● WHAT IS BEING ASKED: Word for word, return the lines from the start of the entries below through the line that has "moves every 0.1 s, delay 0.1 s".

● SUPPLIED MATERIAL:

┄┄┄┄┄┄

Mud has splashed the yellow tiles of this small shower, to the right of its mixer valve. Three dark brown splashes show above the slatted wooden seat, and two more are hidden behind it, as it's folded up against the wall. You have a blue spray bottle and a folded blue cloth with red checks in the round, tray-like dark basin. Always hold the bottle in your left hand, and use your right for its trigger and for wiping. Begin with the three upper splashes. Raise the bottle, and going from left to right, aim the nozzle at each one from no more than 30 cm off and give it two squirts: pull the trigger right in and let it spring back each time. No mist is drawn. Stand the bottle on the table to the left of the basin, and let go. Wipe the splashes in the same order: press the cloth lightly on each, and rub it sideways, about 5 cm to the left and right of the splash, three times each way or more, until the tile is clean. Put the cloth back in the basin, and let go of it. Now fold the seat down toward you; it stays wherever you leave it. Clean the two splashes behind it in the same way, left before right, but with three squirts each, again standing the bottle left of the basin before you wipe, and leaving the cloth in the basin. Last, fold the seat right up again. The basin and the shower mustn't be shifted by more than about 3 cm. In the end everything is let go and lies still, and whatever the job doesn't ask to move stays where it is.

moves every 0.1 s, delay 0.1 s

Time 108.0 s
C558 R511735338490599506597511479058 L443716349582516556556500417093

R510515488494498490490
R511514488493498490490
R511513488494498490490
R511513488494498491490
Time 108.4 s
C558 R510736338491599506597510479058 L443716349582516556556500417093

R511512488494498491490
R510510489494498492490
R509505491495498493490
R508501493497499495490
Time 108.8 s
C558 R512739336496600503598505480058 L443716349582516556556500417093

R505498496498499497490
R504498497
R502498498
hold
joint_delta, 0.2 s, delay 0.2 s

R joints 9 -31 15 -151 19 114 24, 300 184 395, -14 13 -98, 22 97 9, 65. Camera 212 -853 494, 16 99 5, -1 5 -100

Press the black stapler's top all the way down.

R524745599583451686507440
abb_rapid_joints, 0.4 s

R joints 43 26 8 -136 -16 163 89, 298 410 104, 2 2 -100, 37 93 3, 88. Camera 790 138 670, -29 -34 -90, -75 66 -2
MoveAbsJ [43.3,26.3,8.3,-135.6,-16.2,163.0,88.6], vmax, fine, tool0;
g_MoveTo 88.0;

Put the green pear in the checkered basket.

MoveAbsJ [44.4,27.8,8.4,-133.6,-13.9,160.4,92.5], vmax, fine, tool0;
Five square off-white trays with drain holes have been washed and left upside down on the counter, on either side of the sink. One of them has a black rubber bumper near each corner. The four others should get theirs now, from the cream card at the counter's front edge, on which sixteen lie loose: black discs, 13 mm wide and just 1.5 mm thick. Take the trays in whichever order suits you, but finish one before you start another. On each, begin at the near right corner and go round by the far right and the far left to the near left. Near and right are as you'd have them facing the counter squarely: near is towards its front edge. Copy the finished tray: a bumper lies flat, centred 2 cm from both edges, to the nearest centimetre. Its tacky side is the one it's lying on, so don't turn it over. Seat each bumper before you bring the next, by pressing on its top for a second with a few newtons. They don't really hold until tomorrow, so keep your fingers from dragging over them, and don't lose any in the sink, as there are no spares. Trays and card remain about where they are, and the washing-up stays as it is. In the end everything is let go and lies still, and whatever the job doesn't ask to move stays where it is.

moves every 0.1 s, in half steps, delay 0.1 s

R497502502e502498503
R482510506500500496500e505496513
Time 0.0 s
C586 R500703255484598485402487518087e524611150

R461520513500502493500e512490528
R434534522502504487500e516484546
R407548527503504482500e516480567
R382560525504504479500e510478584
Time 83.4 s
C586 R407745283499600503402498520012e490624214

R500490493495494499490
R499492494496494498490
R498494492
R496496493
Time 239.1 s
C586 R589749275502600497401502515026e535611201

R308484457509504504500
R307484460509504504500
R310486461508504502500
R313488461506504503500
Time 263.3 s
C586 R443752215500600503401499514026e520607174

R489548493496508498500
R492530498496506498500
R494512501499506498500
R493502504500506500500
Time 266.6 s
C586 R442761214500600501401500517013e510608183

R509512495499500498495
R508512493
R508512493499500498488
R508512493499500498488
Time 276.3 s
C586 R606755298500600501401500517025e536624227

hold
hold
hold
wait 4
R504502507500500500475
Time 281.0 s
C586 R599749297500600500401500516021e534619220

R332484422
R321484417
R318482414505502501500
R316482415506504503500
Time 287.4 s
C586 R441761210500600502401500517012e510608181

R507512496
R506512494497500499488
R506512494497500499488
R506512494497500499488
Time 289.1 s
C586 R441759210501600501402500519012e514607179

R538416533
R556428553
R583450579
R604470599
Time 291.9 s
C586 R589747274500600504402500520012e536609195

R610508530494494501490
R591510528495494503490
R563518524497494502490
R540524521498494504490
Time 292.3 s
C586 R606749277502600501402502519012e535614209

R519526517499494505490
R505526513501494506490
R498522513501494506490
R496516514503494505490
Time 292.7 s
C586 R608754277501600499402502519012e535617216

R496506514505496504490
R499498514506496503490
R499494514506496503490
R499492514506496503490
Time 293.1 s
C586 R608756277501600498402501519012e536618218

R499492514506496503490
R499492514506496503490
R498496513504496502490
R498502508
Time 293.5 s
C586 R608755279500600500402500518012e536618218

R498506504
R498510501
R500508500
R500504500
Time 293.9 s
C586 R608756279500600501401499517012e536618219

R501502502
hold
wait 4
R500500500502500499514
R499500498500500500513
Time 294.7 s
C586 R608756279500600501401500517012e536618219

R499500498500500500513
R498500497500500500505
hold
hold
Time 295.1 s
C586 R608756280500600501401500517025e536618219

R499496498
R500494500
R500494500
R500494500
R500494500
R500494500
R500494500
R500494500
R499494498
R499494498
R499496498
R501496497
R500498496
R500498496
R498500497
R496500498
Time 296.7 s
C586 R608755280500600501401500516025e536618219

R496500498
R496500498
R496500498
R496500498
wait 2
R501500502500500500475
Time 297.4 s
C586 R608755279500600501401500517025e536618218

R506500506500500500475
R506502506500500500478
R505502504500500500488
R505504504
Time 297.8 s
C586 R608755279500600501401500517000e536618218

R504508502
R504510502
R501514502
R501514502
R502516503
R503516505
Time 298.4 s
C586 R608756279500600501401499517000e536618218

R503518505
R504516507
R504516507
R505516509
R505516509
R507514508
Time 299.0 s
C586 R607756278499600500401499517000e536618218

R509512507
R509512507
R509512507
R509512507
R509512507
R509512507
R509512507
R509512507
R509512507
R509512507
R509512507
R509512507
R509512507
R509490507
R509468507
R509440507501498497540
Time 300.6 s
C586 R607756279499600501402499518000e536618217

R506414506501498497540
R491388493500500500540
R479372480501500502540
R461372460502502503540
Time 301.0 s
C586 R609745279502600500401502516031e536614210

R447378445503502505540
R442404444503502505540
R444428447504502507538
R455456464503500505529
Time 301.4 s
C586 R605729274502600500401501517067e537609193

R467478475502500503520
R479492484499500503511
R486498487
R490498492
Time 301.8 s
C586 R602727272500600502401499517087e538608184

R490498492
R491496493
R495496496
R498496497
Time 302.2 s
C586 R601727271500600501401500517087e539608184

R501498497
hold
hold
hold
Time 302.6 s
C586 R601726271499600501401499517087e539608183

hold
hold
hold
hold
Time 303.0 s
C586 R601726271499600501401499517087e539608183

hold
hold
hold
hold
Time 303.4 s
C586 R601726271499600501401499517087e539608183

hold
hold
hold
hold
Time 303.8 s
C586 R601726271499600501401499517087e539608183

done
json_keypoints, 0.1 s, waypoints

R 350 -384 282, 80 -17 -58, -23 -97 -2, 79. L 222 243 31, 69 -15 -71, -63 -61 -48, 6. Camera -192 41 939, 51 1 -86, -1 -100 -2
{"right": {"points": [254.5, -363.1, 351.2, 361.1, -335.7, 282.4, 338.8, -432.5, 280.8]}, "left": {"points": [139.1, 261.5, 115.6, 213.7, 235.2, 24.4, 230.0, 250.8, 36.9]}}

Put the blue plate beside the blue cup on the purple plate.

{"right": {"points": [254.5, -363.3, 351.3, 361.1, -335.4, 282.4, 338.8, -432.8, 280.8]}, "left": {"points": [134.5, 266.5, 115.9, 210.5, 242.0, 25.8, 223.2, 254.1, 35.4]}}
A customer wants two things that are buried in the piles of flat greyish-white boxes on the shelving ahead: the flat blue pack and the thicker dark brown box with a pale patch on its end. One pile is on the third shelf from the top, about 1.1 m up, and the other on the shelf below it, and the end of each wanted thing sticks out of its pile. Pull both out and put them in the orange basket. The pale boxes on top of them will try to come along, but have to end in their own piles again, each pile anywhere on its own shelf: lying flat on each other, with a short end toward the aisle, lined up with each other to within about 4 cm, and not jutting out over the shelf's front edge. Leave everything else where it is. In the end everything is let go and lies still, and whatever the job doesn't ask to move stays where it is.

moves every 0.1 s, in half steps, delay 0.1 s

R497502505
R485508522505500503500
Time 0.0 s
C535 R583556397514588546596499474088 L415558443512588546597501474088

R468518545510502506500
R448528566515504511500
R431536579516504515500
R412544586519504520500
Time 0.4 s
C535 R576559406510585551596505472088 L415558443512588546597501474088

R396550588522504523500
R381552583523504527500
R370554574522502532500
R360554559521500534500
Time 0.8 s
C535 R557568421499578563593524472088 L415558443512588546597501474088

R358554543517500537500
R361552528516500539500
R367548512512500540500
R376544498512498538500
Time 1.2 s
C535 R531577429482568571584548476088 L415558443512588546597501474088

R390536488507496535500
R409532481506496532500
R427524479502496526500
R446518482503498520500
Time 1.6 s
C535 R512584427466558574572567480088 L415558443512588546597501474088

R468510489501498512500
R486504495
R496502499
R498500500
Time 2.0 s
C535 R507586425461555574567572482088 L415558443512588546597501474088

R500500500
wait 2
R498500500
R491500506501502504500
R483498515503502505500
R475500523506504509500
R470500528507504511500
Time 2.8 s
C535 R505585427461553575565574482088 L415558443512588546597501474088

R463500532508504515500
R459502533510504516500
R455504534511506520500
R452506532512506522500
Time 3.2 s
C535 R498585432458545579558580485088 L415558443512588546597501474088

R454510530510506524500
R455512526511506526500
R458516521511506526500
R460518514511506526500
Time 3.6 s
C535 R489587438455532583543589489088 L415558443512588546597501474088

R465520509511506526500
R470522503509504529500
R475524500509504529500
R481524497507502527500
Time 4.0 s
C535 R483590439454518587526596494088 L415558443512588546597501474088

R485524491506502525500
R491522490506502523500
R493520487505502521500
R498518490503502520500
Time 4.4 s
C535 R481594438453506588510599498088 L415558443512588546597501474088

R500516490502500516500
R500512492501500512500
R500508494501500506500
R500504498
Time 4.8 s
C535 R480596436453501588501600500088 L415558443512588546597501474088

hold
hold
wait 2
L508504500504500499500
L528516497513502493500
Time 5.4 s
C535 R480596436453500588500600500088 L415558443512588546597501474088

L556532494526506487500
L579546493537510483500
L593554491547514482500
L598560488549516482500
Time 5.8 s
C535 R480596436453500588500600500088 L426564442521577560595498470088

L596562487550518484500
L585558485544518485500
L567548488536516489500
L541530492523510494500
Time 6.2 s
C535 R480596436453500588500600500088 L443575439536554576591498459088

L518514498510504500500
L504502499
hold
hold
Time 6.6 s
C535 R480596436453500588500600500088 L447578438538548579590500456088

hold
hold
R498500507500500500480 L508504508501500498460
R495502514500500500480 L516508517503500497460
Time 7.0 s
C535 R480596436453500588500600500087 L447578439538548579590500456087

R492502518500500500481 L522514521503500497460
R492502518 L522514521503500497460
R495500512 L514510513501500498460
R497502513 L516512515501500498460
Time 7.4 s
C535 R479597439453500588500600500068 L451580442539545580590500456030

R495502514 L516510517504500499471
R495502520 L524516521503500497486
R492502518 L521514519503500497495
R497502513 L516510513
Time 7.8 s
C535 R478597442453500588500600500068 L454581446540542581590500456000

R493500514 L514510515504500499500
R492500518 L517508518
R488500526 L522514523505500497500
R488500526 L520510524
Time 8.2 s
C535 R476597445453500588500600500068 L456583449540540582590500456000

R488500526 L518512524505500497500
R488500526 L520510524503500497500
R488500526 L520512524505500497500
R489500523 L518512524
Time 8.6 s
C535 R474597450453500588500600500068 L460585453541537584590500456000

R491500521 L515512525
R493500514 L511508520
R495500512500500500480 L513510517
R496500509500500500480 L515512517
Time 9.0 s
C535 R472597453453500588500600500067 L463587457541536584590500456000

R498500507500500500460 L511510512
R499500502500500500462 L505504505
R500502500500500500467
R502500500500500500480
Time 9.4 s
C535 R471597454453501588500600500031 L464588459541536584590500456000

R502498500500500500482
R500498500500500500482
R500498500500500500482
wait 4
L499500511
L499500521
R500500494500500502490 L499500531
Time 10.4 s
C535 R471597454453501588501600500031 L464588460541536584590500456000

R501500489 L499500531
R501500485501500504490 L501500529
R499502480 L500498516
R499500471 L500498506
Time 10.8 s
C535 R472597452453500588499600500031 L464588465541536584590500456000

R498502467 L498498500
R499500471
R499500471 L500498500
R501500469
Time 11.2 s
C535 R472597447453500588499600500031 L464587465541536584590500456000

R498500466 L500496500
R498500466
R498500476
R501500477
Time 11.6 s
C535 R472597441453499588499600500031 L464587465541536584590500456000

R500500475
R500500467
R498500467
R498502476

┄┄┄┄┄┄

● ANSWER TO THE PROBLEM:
Mud has splashed the yellow tiles of this small shower, to the right of its mixer valve. Three dark brown splashes show above the slatted wooden seat, and two more are hidden behind it, as it's folded up against the wall. You have a blue spray bottle and a folded blue cloth with red checks in the round, tray-like dark basin. Always hold the bottle in your left hand, and use your right for its trigger and for wiping. Begin with the three upper splashes. Raise the bottle, and going from left to right, aim the nozzle at each one from no more than 30 cm off and give it two squirts: pull the trigger right in and let it spring back each time. No mist is drawn. Stand the bottle on the table to the left of the basin, and let go. Wipe the splashes in the same order: press the cloth lightly on each, and rub it sideways, about 5 cm to the left and right of the splash, three times each way or more, until the tile is clean. Put the cloth back in the basin, and let go of it. Now fold the seat down toward you; it stays wherever you leave it. Clean the two splashes behind it in the same way, left before right, but with three squirts each, again standing the bottle left of the basin before you wipe, and leaving the cloth in the basin. Last, fold the seat right up again. The basin and the shower mustn't be shifted by more than about 3 cm. In the end everything is let go and lies still, and whatever the job doesn't ask to move stays where it is.

moves every 0.1 s, delay 0.1 s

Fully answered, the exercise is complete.